The world of Medicare is always evolving. Each year, Medicare coverage, premiums, deductibles and copayments/coinsurance are likely to change, and there could be Medicare program changes as well. It’s important to stay up to date. We know you probably have a lot of questions, and that’s why we’re here.

So what’s different for Medicare in 2024? We’ll go through the changes so you can get a better understanding of what they mean for you and your coverage.

Key Medicare premium changes in 2024

There are several changes to Medicare premiums in 2024 that will impact what you can expect to pay. Overall, beneficiaries will see premiums remain flat or experience a slight increase. And these aren’t the only changes you should expect.

2024 Medicare Part A premiums

About 99% of Medicare beneficiaries don’t pay a Part A (hospital coverage) premium. However, for those without premium-free Part A coverage in 2024, monthly premium costs will be either $278 (unchanged from 2023) or $505 (a $1 decrease from 2023). This cost depends on how long you worked and paid Medicare taxes. If your income is lower, you may be eligible for a Medicare Savings Program.

2024 Medicare Part B premiums

The standard monthly Medicare Part B (medical coverage) premium has increased to $174.70, up $9.80 from 2023. These premiums are calculated on a sliding scale based on your adjusted gross income. For many, that might not be much of a change, but for some, it can be. If you need help with costs, you may be eligible for a Medicare Savings Program.

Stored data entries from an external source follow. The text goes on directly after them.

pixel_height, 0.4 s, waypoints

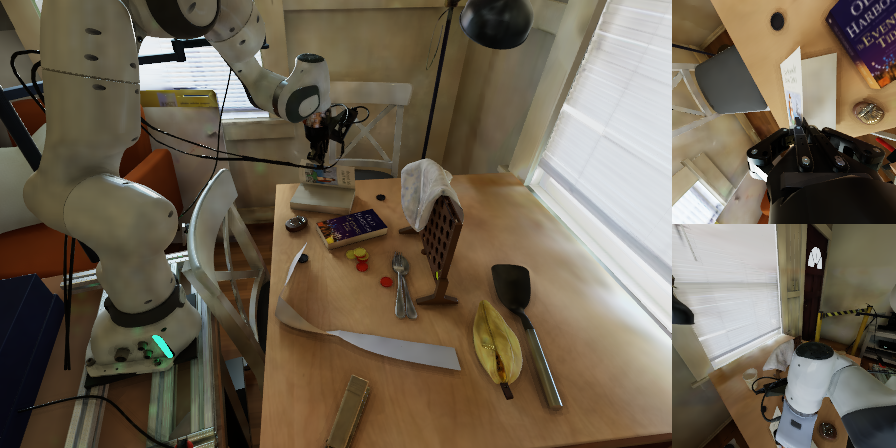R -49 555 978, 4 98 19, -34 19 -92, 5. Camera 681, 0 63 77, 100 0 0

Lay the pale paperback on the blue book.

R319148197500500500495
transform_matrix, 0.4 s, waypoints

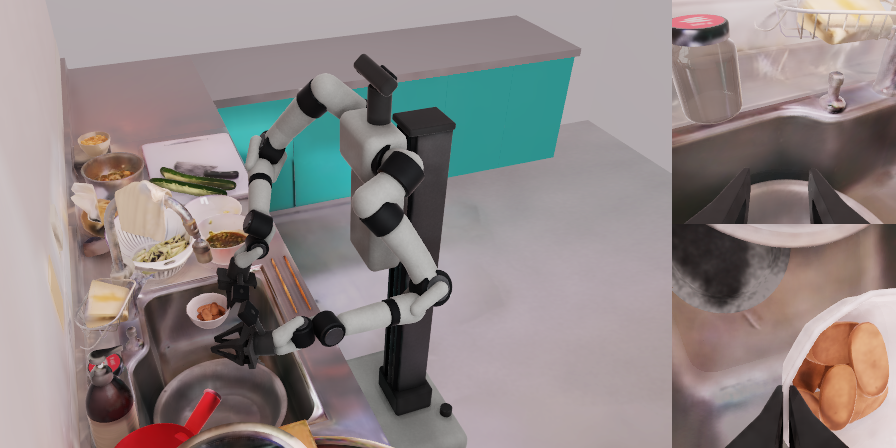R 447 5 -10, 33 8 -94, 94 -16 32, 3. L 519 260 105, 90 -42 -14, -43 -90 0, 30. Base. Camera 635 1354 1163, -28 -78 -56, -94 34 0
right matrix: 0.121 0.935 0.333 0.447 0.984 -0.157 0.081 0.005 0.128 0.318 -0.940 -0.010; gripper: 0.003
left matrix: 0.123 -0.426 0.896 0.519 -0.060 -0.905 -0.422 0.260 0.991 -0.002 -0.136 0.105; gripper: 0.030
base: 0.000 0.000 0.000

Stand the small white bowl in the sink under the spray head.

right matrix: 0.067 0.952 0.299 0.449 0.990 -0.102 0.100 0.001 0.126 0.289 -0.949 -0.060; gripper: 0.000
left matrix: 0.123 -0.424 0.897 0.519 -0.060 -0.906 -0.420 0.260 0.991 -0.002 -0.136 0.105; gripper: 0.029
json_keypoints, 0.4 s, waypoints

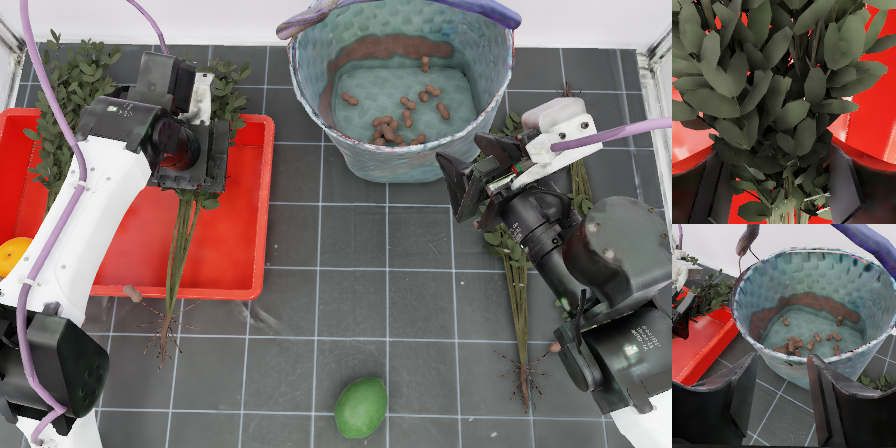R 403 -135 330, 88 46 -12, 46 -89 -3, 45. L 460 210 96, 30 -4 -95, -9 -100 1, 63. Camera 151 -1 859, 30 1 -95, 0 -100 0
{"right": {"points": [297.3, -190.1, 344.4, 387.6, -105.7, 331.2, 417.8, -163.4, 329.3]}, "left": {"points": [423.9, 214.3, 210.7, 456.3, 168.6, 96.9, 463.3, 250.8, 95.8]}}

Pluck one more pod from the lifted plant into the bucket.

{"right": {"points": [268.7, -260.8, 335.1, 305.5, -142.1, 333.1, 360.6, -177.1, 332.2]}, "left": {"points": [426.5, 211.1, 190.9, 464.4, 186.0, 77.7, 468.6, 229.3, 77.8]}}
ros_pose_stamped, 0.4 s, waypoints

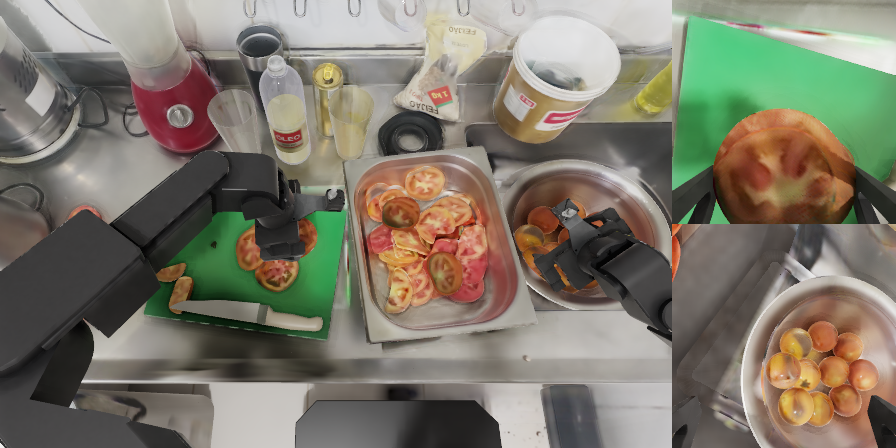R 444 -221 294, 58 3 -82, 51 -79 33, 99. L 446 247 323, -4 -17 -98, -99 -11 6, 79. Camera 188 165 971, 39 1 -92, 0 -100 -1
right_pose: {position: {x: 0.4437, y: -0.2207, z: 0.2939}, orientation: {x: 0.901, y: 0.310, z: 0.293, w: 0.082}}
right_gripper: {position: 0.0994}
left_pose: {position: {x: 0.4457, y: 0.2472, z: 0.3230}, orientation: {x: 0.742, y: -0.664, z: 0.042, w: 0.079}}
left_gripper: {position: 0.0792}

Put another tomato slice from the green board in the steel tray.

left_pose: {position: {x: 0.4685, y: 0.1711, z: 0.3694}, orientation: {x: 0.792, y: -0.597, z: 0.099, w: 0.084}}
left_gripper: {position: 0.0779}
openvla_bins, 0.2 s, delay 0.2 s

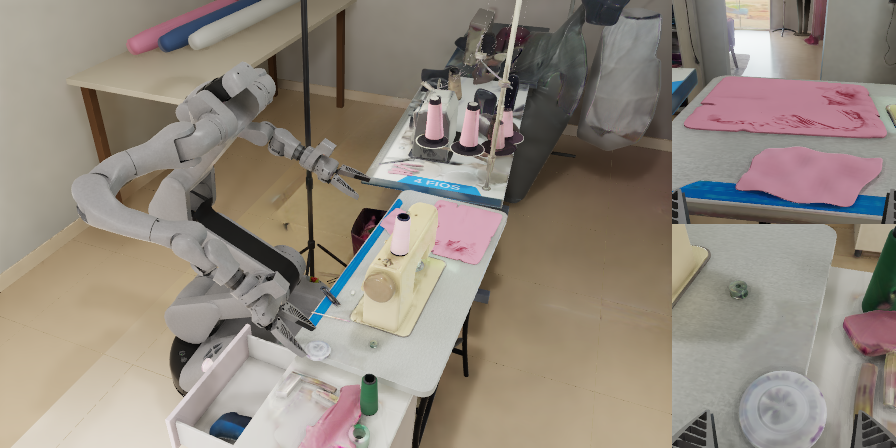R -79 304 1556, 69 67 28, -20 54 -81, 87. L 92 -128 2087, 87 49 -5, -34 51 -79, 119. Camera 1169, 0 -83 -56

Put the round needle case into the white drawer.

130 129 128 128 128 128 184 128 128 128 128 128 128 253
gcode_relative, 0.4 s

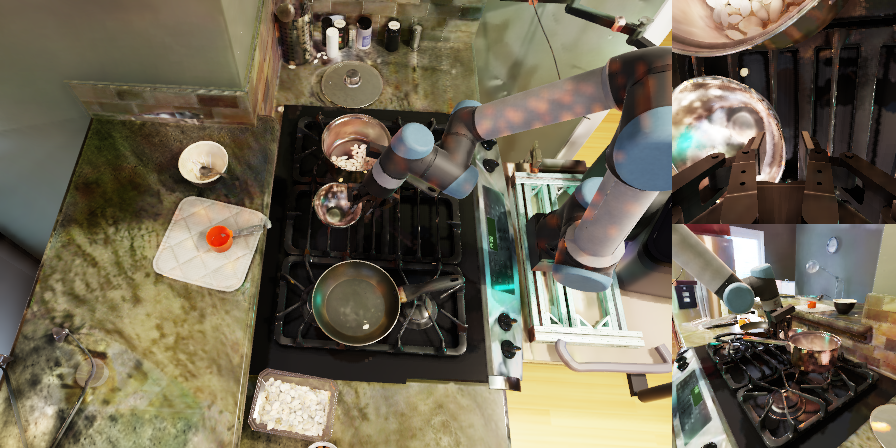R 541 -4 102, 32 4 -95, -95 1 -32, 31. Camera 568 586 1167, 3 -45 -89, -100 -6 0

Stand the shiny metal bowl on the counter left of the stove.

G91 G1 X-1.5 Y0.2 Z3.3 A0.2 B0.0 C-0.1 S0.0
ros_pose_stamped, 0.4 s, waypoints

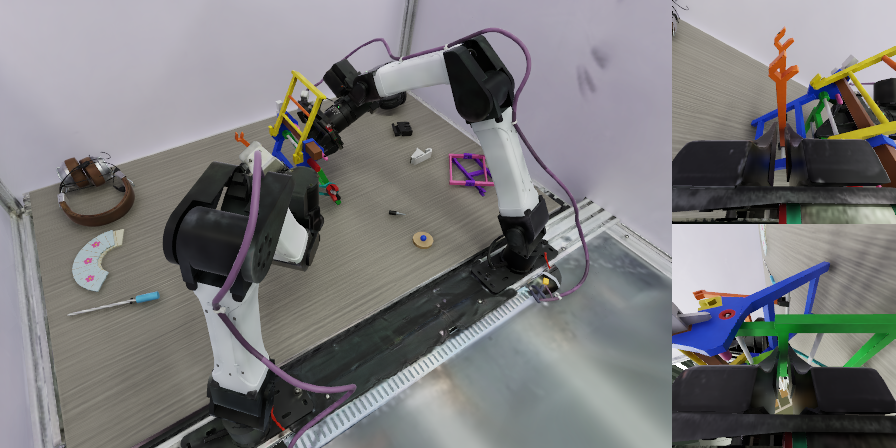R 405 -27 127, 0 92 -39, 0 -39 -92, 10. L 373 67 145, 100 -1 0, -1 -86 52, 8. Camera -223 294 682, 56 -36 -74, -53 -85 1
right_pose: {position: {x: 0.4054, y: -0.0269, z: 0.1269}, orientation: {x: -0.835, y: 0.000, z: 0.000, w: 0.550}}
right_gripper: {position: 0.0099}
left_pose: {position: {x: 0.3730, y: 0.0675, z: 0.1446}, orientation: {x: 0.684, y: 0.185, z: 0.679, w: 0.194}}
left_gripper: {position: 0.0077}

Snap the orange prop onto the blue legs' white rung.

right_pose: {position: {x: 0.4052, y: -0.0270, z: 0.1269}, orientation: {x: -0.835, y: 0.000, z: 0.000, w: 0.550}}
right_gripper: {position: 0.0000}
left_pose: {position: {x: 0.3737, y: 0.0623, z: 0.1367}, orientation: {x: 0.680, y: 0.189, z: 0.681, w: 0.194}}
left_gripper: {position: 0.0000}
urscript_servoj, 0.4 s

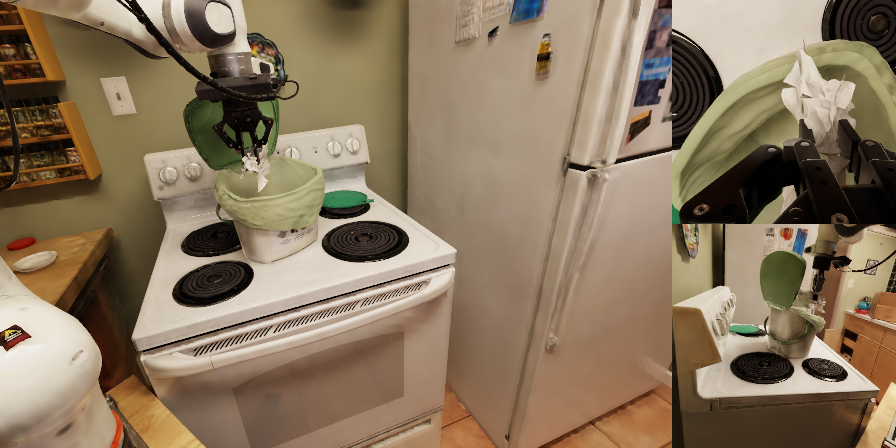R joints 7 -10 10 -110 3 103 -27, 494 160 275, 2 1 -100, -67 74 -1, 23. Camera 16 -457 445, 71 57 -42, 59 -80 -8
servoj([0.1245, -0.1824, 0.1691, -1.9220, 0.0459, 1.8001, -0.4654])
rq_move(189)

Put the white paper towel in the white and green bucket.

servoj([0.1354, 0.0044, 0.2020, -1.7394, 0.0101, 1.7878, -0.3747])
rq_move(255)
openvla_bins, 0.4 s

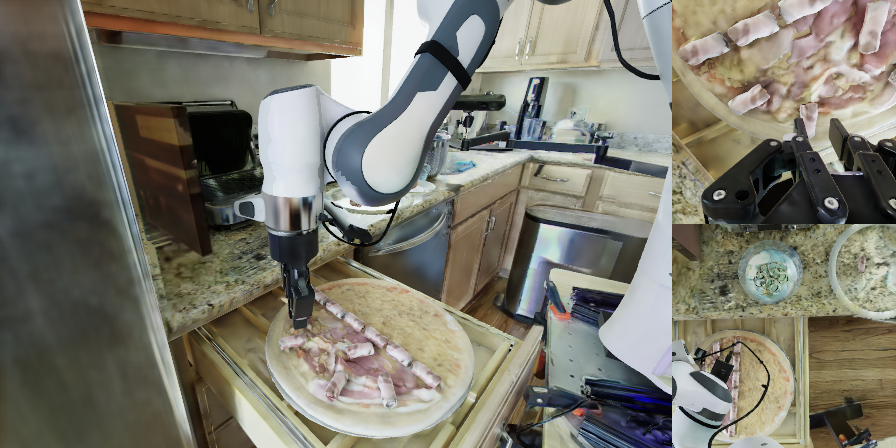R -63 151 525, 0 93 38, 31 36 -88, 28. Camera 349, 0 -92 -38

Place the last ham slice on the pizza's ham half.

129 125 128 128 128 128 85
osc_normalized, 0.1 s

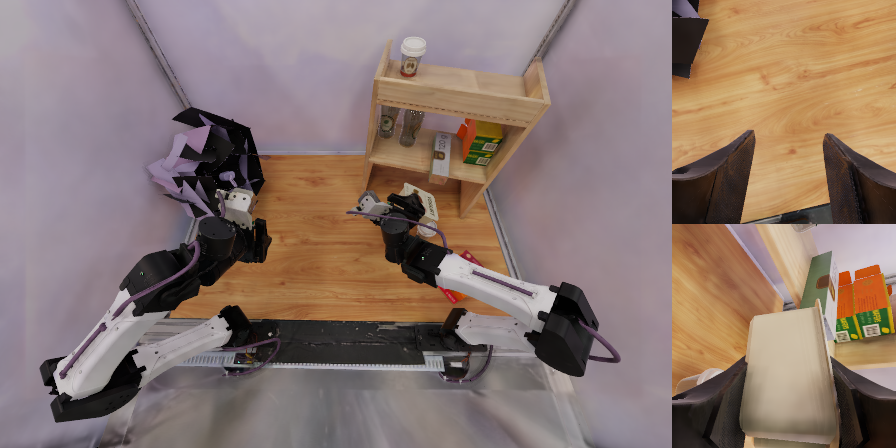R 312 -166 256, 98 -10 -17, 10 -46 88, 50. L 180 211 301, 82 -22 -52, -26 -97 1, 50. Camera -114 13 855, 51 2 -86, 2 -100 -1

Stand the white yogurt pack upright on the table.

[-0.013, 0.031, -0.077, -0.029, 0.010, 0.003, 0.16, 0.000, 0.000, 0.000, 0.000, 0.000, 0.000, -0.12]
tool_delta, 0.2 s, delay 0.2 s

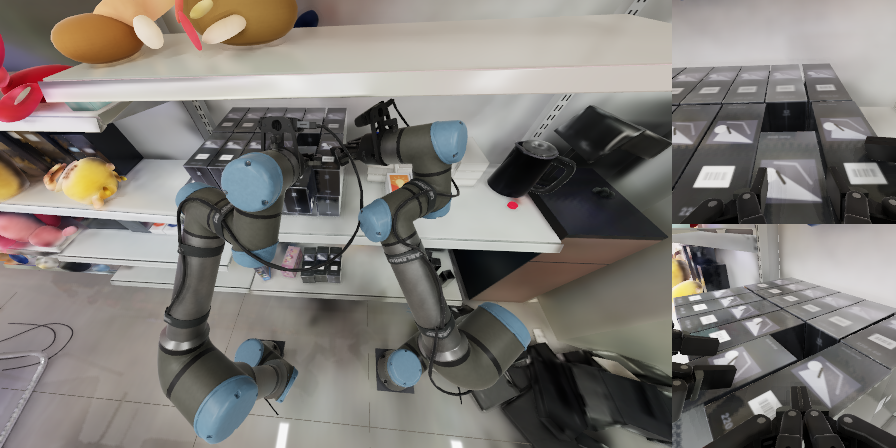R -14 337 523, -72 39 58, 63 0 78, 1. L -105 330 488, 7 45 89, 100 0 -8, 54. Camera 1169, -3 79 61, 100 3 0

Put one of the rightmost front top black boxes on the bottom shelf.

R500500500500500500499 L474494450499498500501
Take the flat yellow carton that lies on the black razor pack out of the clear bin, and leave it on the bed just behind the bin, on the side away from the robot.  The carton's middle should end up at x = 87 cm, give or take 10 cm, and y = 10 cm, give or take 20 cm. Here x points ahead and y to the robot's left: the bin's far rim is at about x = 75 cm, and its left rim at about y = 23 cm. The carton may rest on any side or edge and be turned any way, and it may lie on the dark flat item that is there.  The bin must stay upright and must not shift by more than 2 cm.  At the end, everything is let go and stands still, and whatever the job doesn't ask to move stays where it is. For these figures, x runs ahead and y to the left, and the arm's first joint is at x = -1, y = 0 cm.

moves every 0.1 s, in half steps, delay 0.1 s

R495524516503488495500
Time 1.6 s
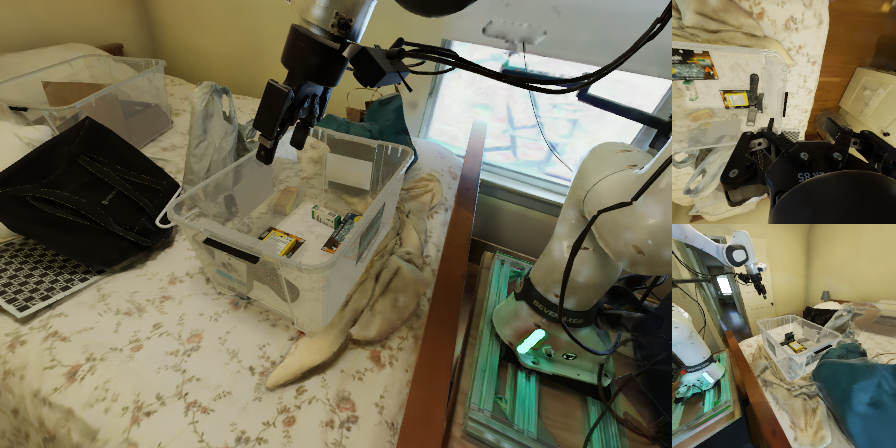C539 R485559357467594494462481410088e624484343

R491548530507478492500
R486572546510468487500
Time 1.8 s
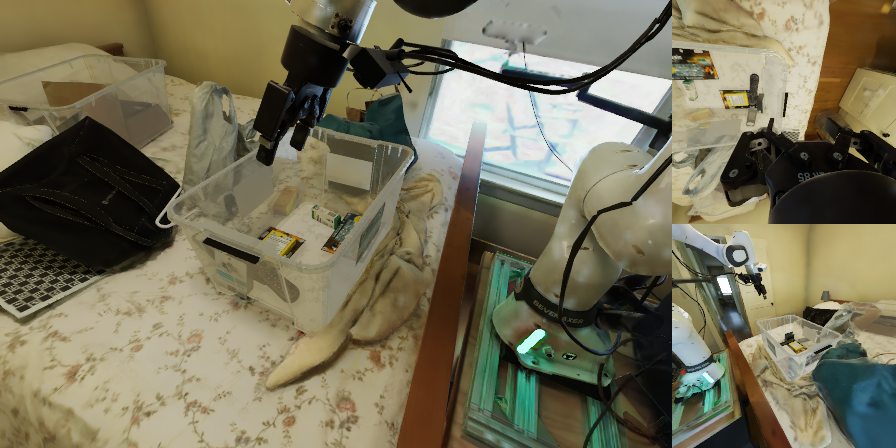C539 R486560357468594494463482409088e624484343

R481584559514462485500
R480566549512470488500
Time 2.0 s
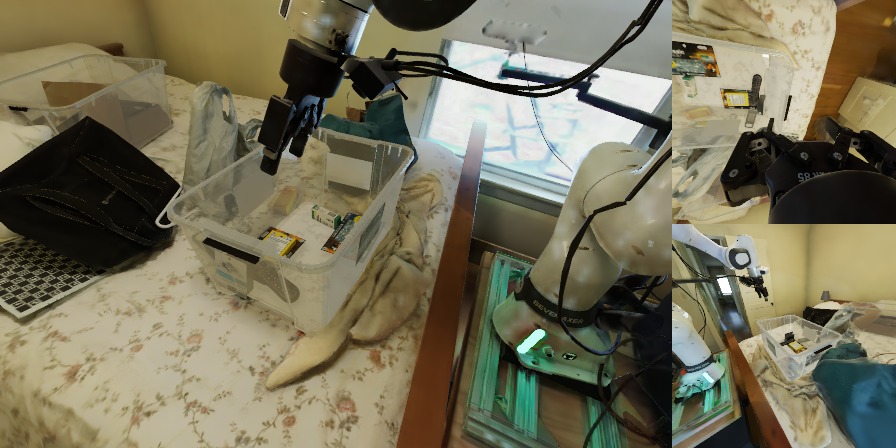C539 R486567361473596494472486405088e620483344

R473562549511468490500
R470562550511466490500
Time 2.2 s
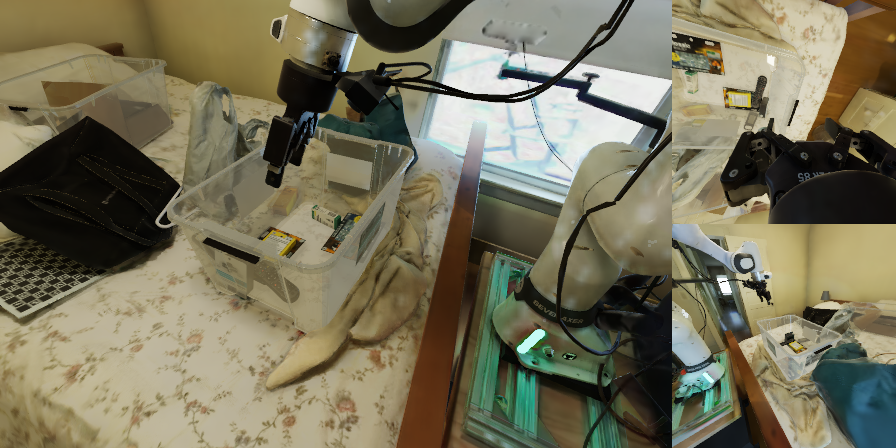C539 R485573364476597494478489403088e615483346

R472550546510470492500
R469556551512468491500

2024 Medicare Part D premiums

Based on current enrollment, the average 2024 premium for Part D (prescription drug coverage) plans is projected to decrease slightly from last year, from $56.49 to $55.50. This is due largely to changes implemented by the Inflation Reduction Act passed in 2022.

Those who need help lowering prescription drug costs can work with their doctor to shift to generic brands or other lower-cost drugs, explore new plan options or apply for Medicare’s Extra Help program. This year, more people will be able to qualify for Extra Help, which CMS expects will help enrollees save around $300 a year.

Most Medicare Advantage plan (Part C) premiums are lower

Are you enrolled in or considering a Medicare Advantage plan (Part C)? The average Part C premium is expected to stay mostly unchanged for 2024 at around $18.50. Around 73% of beneficiaries won’t see an increase.

Medicare Advantage plans can offer a robust selection of additional benefits, like hearing, dental and vision care, as well as gym memberships and travel coverage. Plus, most plans do not have a medical deductible and include Part D prescription drug coverage.

Similar to a recent change to Original Medicare, in 2024, some Medicare Advantage plans implemented a $35 cost limit on monthly insulin supplies. Part C coverage also includes broader access to behavioral health services. Also, there are more limits on requirements carriers can impose regarding prior authorization for treatments.

Medicare deductibles in 2024

This year, caps on annual deductibles for Medicare Part A, Part B and Part D have changed. While costs may vary by plan, here are the maximum amounts you might have to pay to cover a deductible.

  • Part A deductible: $1,632 (up from $1,600 in 2023)
  • Part B deductible: $240 (up from $226 in 2023)
  • Part D deductible: $545 (up from $505 in 2023)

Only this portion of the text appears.